What is the best way to monitor the wear of my new external USB boot SSD? I'd like to order a new one to have ready before it gets too slow. I have WD Blue and love the speed, and it worked perfectly the first time.

Also, I turned on TRIM via "sudo trimforce enable". Was that a good idea with WD Blue?

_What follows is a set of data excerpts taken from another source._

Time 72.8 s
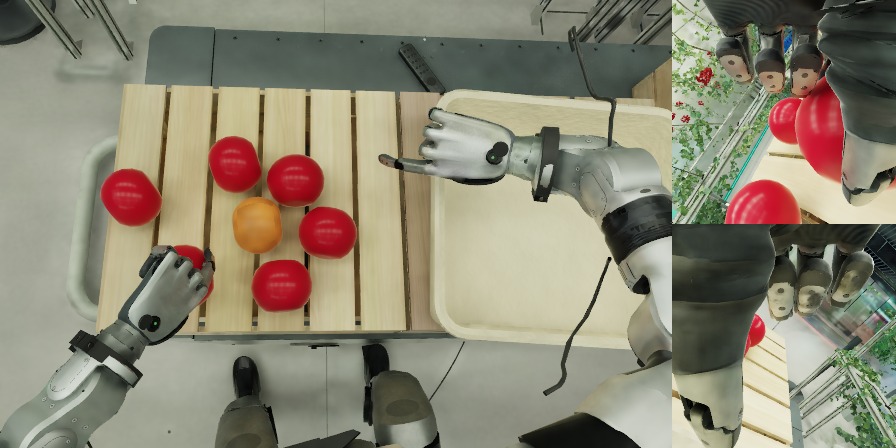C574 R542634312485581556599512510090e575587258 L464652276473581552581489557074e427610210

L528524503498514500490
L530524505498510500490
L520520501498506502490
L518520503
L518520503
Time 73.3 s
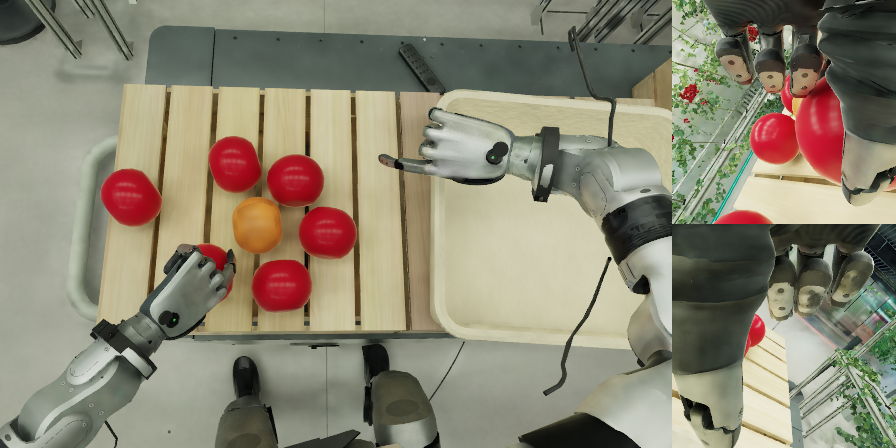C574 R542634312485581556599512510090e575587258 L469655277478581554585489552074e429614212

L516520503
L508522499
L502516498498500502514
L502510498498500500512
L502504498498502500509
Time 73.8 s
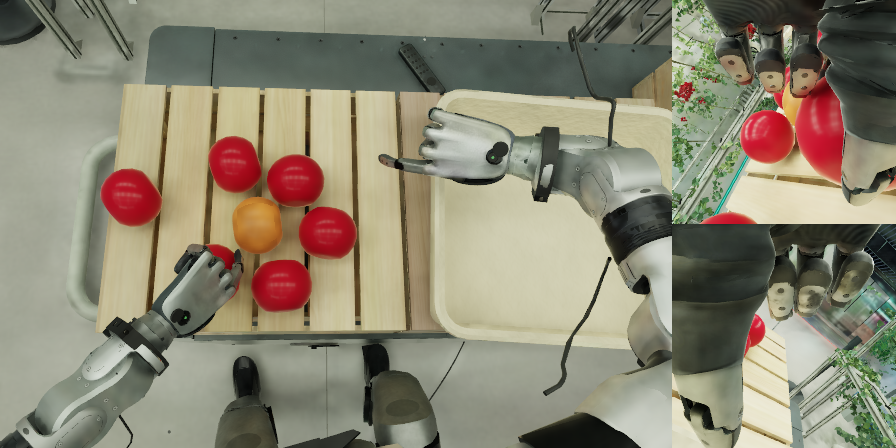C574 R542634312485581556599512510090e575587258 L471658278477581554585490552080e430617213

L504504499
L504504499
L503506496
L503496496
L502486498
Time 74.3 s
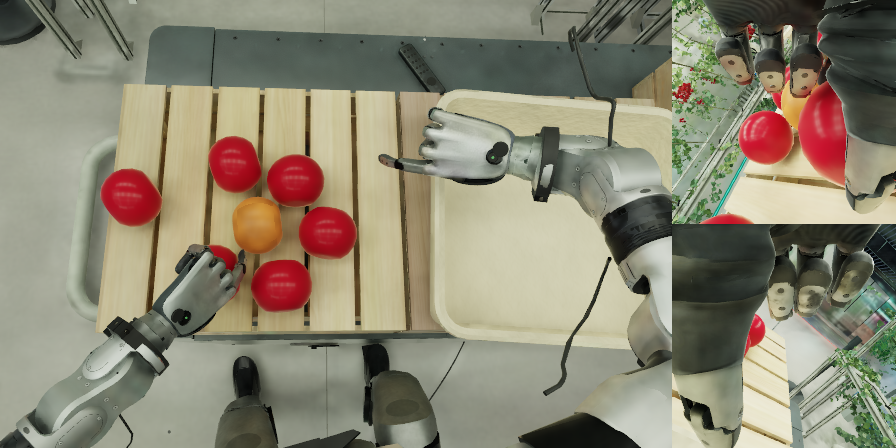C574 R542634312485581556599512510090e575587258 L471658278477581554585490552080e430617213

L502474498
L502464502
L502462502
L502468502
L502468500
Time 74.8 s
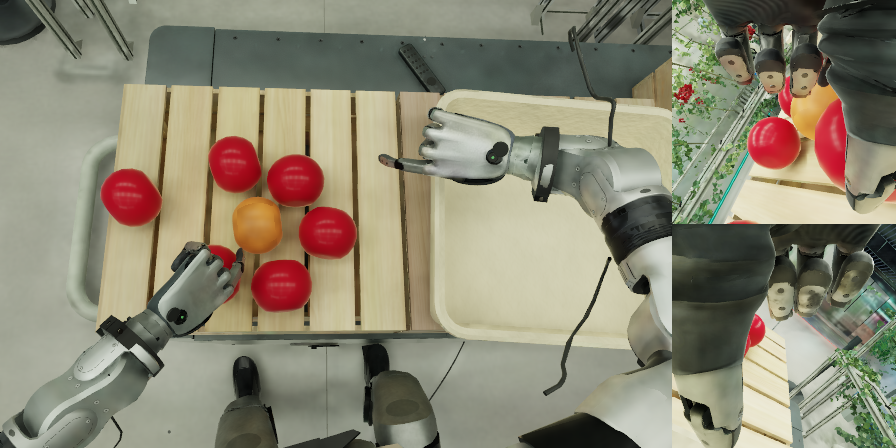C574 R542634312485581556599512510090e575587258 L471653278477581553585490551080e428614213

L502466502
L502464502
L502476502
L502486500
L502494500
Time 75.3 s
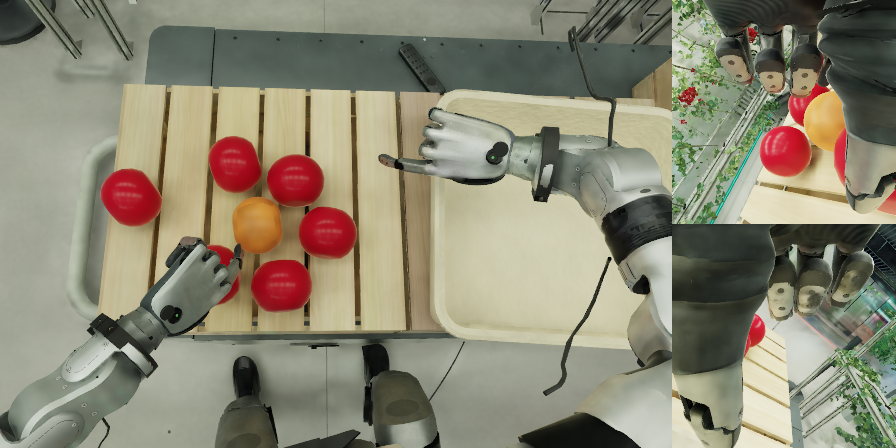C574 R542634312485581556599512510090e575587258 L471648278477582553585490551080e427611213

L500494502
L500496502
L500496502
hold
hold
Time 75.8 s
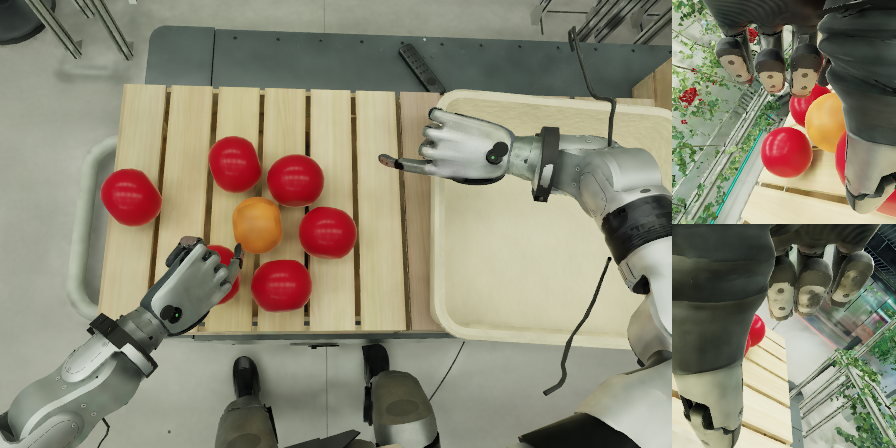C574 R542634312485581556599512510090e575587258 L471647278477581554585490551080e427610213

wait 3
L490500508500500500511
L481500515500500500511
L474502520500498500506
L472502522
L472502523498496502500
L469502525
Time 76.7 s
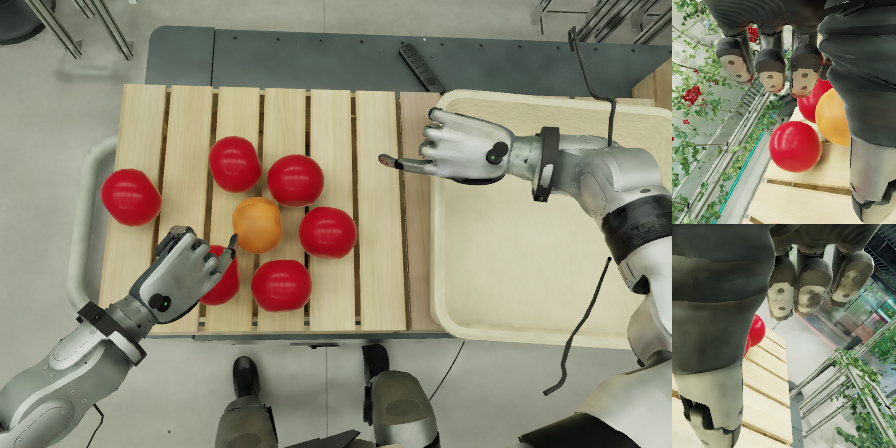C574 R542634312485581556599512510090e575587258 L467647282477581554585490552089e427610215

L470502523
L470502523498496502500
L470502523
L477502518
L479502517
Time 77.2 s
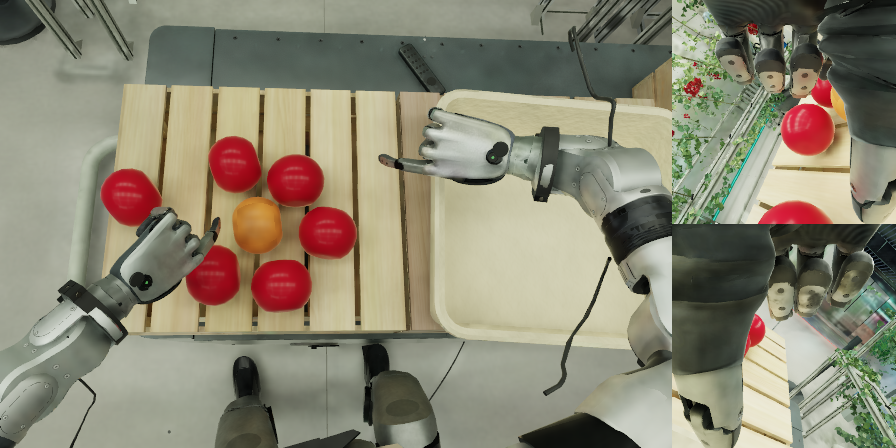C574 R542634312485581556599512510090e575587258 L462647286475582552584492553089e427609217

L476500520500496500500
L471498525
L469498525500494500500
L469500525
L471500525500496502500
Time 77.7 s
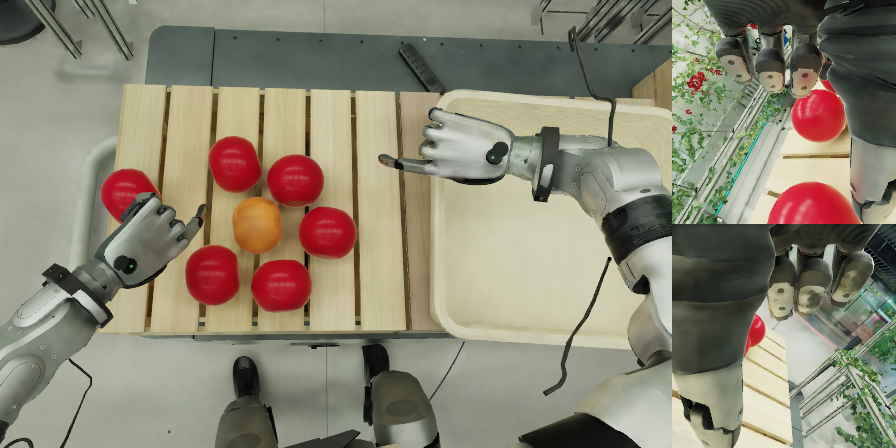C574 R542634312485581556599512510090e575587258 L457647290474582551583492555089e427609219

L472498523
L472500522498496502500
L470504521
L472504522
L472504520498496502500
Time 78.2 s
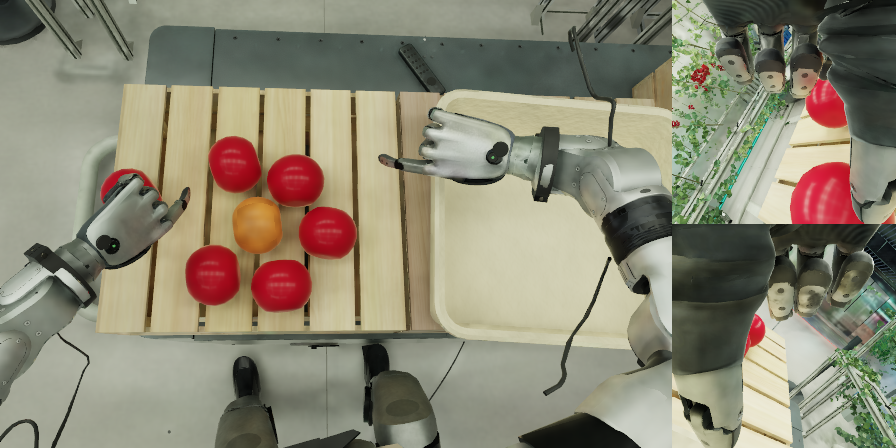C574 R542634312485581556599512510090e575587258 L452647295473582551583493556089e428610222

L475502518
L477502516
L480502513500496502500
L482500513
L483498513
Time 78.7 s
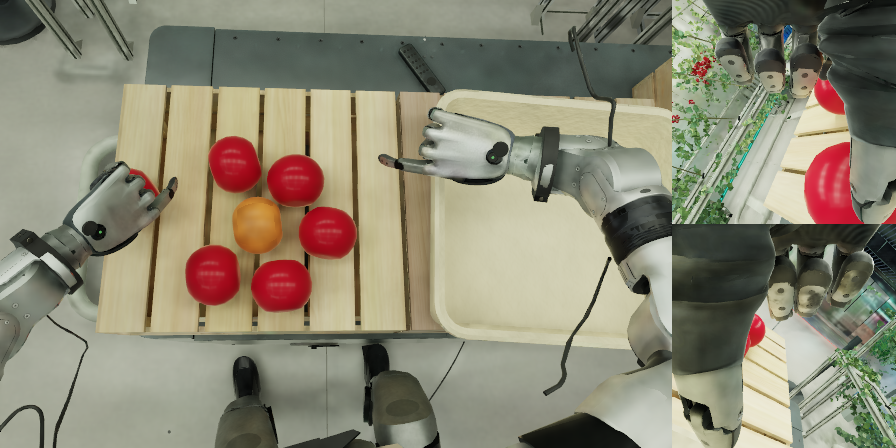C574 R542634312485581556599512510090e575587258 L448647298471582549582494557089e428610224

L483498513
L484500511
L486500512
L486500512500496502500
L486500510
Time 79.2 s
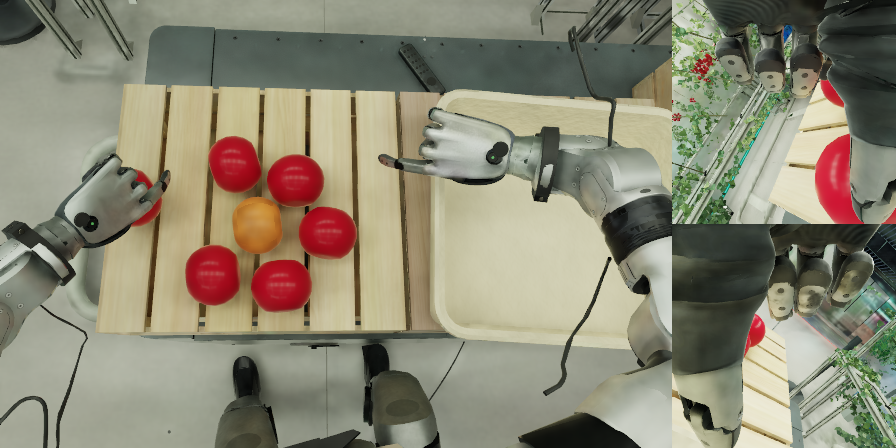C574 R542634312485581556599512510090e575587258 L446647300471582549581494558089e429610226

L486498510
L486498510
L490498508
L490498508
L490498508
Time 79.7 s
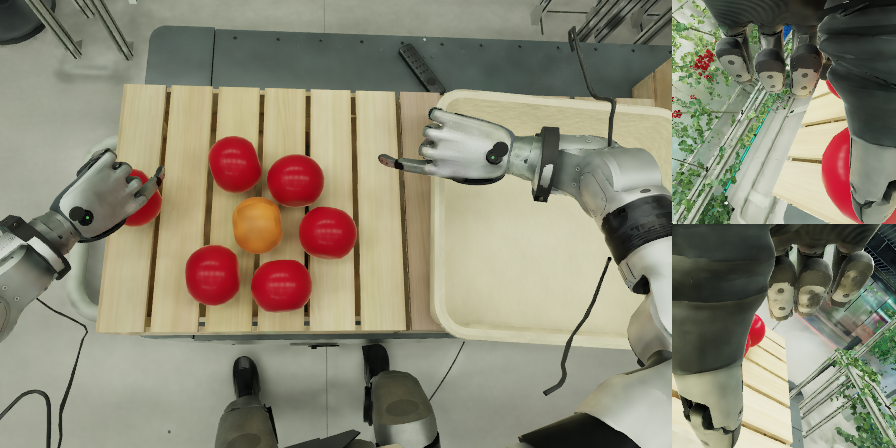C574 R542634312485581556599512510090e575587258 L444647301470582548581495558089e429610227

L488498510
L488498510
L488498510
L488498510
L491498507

  • Does there exist a USB SSD that supports TRIM? Feb 25, 2021 at 22:51
  • @DavidAnderson My understanding of the issue is that it is not the SSD, but rather that macOS does not support the USB protocols required for TRIM to work with USB drives. But, I agree that trying to enable TRIM on USB is a waste of time.
    – Gilby
    Feb 26, 2021 at 1:14
  • My WD Blue SSD supports TRIM, but perhaps only at the SATA level (I have the USB cable conversion). So maybe running "sudo trimforce enable" was a no-op. Apple added trimforce for external drives in Yosemite.
    – vonlost
    Feb 26, 2021 at 1:27
  • @Gilby and vonlost: My understanding is that, without TRIM, a drive will eventually slow down. However, modern SSDs are so fast compared to the up to 10 Gb/sec USB speeds that even if the drive slows down, the drive is still faster than the data can be transfer over USB. Therefore, supporting TRIM over USB is not necessary. Feb 26, 2021 at 2:09
  • @DavidAnderson Many manufacturers say that TRIM is unnecessary or even bad for their drives as the equivalent cleaning and rearranging data is done by the drive. Samsung recommends against, don't know about WD. The horrors of drives slowing without TRIM does not apply to most (all?) recent drives (but I don't have a reference for that).
    – Gilby
    Feb 26, 2021 at 7:00

1 Answer 1


If your external disk interface supports it, a good tool is to use smartctl. You can get it by installing HomeBrew and then running this command in the Terminal:

brew install smartmontools

Then run smartctl like this:

smartctl -a /dev/diskX

where X should be replaced with the disk number of the SSD in question.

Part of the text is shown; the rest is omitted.